それゆえに生きるためには他人を傷つけ、蹴落とすことが当然とされる刑務所空間に落とされても、「おじさん」に恥じることはすまい、と優しさを保ち続ける。そこでは、おじさんが「人間性の下降」に対して、「下方硬直性」が働いている。


この言葉を使うことが適切かどうかわからないけれど、他の人間が過酷な環境において「適応」という名の病にかかっていくなかで「健全さ」が保たれるような感覚。もちろん「健全」であることが正しいかというとそうでもない。フィクションでなければこのリクは途中で死んでしまうであろう確率が高い。いくら「健全」でも死んだら意味が無いと考えたってちっともおかしくない。ただ、この「健全さ」には、あこがれを感じる


教養と健全さ - それはそれとしてとりあえず教養と健全さ - それはそれとしてとりあえず

 結局のところで終末医療か根治治療かという話に戻るのですが、この「健全さ」については多少なりとも求めた方が幸福に近いのかもしれません。少なくとも他者の「健全さ」を積極的に評価したいと思ってはいます。もちろん実際にはそう簡単な話ではないいので、適度なカーニヴァルを自身に課す事になるのでしょう。何かに偏る事もなく。

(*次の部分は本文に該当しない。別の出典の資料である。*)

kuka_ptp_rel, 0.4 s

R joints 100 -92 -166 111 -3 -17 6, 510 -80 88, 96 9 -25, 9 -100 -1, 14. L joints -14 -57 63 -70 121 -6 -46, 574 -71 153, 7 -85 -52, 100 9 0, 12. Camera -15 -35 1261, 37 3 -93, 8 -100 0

 たしかニーチェの警句だったと思うのですが、「善も悪も永遠には続かぬものなのだから、せめて善き思い出として善行を為すがよかろう」という言葉を時々思い出しています。それもまた終末医療の一形態なのだろうと諦観しつつも、暇つぶしの質を上げるための方法論を考えるのも良いのかなと思いつつもあります。